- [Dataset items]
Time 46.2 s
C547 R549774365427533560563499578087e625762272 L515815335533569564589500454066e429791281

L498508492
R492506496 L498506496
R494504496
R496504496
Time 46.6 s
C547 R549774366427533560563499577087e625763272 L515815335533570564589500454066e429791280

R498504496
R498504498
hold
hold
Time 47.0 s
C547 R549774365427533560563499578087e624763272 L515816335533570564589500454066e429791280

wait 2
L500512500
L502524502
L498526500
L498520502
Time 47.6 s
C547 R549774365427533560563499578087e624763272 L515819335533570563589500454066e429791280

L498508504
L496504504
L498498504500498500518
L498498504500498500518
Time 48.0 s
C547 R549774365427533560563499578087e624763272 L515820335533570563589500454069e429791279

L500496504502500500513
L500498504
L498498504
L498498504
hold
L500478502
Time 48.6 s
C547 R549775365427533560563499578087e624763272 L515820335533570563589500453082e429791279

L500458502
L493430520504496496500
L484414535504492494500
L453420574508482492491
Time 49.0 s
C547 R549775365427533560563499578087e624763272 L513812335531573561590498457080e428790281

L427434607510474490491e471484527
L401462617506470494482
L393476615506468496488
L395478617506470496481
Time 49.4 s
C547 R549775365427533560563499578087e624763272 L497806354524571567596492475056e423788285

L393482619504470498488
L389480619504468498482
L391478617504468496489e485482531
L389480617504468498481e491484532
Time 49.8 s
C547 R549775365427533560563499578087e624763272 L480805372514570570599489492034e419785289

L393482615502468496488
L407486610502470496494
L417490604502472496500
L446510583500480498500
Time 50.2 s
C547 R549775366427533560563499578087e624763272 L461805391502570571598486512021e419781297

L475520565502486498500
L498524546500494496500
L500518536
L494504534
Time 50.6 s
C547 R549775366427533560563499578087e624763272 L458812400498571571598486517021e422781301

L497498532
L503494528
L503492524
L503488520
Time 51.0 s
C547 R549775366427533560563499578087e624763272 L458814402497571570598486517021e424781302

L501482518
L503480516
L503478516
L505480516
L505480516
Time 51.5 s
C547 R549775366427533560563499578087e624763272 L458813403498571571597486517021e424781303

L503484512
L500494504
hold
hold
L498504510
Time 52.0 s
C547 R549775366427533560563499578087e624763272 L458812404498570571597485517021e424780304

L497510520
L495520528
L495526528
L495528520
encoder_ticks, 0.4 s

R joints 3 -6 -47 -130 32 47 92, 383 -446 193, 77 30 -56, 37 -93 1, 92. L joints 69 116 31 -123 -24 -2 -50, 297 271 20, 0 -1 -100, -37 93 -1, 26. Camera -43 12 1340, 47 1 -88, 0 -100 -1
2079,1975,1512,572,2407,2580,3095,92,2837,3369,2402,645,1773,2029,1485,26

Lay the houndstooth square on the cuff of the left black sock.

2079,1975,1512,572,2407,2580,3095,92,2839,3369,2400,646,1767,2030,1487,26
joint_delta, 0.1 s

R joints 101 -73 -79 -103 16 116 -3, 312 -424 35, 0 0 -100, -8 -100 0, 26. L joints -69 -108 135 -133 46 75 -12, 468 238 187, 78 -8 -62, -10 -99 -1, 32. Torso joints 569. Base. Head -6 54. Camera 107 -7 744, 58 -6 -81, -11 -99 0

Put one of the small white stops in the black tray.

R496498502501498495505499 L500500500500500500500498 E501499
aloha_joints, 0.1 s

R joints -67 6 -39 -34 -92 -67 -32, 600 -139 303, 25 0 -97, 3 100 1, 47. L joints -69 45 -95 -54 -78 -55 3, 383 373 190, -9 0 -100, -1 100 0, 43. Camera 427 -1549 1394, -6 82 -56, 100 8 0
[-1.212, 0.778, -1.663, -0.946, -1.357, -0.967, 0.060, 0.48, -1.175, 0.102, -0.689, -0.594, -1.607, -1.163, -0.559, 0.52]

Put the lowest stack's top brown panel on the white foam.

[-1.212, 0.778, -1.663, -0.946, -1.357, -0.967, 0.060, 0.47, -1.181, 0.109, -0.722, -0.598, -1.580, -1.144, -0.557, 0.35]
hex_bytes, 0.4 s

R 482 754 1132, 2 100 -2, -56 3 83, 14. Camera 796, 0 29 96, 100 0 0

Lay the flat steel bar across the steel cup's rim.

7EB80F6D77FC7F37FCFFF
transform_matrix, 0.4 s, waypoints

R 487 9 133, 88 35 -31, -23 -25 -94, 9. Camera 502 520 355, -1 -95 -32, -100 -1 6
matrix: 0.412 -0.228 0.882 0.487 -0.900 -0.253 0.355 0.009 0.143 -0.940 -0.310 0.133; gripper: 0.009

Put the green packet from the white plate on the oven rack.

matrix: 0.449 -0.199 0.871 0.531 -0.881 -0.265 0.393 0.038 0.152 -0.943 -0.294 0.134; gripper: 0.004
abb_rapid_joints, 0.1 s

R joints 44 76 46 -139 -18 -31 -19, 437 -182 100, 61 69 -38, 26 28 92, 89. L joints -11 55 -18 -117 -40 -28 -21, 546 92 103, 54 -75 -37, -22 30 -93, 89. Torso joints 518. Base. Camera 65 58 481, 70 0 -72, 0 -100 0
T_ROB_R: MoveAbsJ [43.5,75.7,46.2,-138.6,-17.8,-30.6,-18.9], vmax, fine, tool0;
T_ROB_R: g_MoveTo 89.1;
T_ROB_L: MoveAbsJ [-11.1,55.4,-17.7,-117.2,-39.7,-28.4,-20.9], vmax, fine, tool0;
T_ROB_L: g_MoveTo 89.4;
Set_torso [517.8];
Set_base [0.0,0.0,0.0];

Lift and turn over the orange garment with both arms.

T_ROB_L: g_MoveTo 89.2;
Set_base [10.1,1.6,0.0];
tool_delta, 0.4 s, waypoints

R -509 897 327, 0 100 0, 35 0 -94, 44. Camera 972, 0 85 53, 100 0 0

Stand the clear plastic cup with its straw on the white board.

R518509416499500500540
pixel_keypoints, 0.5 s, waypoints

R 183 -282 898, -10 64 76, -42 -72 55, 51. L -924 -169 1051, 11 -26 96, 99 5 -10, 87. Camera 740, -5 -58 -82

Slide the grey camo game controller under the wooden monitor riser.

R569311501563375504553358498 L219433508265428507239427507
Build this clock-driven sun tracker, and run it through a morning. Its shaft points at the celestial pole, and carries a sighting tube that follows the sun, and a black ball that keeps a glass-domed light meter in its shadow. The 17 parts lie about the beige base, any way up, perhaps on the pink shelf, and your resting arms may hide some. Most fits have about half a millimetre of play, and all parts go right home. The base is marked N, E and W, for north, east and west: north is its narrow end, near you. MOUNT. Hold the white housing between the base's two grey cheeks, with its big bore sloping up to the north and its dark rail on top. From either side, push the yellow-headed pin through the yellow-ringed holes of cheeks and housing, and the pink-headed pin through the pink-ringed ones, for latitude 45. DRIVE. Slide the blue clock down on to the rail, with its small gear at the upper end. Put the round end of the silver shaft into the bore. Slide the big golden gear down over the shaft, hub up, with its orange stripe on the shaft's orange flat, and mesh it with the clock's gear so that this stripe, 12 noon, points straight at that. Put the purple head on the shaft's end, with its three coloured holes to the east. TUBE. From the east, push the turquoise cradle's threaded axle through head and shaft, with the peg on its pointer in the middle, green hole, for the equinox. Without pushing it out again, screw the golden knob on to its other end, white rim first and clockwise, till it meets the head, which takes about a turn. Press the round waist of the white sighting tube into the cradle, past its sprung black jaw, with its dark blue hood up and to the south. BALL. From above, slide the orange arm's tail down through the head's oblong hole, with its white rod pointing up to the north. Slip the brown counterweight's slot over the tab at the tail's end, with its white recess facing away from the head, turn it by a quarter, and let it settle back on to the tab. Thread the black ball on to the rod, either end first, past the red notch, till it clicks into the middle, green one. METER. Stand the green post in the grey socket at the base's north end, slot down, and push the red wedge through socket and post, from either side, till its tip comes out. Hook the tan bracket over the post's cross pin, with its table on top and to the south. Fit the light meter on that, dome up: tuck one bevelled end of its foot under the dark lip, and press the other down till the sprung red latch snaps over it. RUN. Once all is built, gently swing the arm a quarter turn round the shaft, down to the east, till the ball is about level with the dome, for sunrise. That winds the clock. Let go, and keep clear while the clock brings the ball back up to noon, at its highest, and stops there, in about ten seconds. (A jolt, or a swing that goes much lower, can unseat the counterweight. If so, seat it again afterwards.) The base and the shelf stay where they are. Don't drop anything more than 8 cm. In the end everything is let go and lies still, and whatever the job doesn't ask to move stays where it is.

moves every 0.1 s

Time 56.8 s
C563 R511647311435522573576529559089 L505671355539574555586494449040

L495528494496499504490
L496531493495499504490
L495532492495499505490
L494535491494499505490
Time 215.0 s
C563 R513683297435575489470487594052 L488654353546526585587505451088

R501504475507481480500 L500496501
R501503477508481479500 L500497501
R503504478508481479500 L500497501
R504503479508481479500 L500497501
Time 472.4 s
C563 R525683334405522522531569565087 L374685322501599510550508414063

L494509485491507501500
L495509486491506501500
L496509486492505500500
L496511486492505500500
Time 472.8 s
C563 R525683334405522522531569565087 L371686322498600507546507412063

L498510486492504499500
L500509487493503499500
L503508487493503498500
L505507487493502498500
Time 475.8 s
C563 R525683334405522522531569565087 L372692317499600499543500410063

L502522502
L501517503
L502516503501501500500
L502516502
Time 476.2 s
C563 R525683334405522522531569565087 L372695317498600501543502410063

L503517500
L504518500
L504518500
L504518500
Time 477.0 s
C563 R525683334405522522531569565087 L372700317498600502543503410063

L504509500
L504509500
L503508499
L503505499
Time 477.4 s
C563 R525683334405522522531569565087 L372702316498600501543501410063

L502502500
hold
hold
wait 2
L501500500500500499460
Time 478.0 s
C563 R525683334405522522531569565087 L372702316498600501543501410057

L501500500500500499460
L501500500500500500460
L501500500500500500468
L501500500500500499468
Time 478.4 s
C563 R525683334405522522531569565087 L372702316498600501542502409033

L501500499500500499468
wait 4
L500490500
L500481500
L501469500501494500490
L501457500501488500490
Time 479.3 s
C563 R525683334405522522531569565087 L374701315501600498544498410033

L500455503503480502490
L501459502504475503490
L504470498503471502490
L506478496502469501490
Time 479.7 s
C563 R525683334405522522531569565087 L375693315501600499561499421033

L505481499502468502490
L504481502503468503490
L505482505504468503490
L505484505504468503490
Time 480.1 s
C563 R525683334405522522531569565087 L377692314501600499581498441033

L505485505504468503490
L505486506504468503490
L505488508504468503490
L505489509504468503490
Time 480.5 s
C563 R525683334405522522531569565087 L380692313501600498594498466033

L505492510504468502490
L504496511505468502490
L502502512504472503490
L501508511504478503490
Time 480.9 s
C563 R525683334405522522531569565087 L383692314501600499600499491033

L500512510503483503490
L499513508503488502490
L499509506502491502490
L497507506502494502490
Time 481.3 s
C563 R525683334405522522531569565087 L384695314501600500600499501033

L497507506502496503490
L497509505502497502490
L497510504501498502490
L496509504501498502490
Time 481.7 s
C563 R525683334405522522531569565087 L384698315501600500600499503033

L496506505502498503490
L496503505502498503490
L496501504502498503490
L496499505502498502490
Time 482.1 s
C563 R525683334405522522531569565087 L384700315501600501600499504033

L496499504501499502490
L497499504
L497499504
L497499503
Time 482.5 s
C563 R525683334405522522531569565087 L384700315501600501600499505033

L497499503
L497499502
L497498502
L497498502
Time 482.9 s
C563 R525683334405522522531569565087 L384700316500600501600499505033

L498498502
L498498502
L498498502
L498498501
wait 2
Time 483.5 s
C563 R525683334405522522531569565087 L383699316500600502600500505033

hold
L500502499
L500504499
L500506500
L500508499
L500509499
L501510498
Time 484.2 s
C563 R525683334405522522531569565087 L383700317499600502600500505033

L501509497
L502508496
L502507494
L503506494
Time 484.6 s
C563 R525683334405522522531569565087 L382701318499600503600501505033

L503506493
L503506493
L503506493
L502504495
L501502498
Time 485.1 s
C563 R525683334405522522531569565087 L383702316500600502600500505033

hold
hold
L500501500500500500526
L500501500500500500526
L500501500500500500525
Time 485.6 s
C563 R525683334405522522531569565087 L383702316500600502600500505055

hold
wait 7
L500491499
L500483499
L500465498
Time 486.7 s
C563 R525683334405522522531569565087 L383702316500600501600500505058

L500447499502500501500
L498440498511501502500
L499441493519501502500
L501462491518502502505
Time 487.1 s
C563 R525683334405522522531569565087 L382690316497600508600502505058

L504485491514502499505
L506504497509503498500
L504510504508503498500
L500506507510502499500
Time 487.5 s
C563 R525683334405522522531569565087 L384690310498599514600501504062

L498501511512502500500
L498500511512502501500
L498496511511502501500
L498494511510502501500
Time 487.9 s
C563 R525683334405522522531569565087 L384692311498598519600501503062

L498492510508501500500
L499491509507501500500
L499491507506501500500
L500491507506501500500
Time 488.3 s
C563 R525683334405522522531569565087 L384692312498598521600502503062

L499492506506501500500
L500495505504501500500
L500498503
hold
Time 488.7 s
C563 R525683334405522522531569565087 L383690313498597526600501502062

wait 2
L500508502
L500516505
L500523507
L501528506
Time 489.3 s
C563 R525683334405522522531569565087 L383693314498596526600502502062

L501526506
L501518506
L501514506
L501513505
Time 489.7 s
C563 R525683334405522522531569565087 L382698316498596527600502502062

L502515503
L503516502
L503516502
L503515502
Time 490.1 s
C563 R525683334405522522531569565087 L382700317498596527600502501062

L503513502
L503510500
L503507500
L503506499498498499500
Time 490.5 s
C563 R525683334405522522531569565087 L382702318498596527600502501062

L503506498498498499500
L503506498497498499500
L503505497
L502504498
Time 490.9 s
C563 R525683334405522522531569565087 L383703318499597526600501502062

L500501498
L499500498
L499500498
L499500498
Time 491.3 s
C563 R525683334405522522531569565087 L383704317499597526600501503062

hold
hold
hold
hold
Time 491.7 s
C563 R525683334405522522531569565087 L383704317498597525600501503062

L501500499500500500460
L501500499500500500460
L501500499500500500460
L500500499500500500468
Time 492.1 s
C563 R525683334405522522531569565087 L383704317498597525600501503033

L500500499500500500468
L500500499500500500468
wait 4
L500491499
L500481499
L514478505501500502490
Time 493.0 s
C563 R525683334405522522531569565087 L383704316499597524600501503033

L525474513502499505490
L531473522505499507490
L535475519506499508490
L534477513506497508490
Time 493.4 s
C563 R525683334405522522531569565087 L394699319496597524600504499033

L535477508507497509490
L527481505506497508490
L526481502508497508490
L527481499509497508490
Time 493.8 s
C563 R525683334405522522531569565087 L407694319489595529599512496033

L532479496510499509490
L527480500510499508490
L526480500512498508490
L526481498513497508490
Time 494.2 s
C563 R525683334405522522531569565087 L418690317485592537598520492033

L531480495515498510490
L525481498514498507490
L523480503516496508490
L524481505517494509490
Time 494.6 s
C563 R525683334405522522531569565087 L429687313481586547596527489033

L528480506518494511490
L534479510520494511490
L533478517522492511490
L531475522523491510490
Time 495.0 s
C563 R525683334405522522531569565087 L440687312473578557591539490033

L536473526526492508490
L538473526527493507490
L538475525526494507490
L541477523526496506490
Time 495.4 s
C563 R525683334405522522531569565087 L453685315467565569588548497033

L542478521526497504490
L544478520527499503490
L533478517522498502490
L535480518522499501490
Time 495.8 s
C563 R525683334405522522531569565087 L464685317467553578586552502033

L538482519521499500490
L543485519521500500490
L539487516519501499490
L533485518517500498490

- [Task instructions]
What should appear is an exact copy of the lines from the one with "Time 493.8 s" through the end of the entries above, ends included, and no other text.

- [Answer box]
Time 493.8 s
C563 R525683334405522522531569565087 L407694319489595529599512496033

L532479496510499509490
L527480500510499508490
L526480500512498508490
L526481498513497508490
Time 494.2 s
C563 R525683334405522522531569565087 L418690317485592537598520492033

L531480495515498510490
L525481498514498507490
L523480503516496508490
L524481505517494509490
Time 494.6 s
C563 R525683334405522522531569565087 L429687313481586547596527489033

L528480506518494511490
L534479510520494511490
L533478517522492511490
L531475522523491510490
Time 495.0 s
C563 R525683334405522522531569565087 L440687312473578557591539490033

L536473526526492508490
L538473526527493507490
L538475525526494507490
L541477523526496506490
Time 495.4 s
C563 R525683334405522522531569565087 L453685315467565569588548497033

L542478521526497504490
L544478520527499503490
L533478517522498502490
L535480518522499501490
Time 495.8 s
C563 R525683334405522522531569565087 L464685317467553578586552502033

L538482519521499500490
L543485519521500500490
L539487516519501499490
L533485518517500498490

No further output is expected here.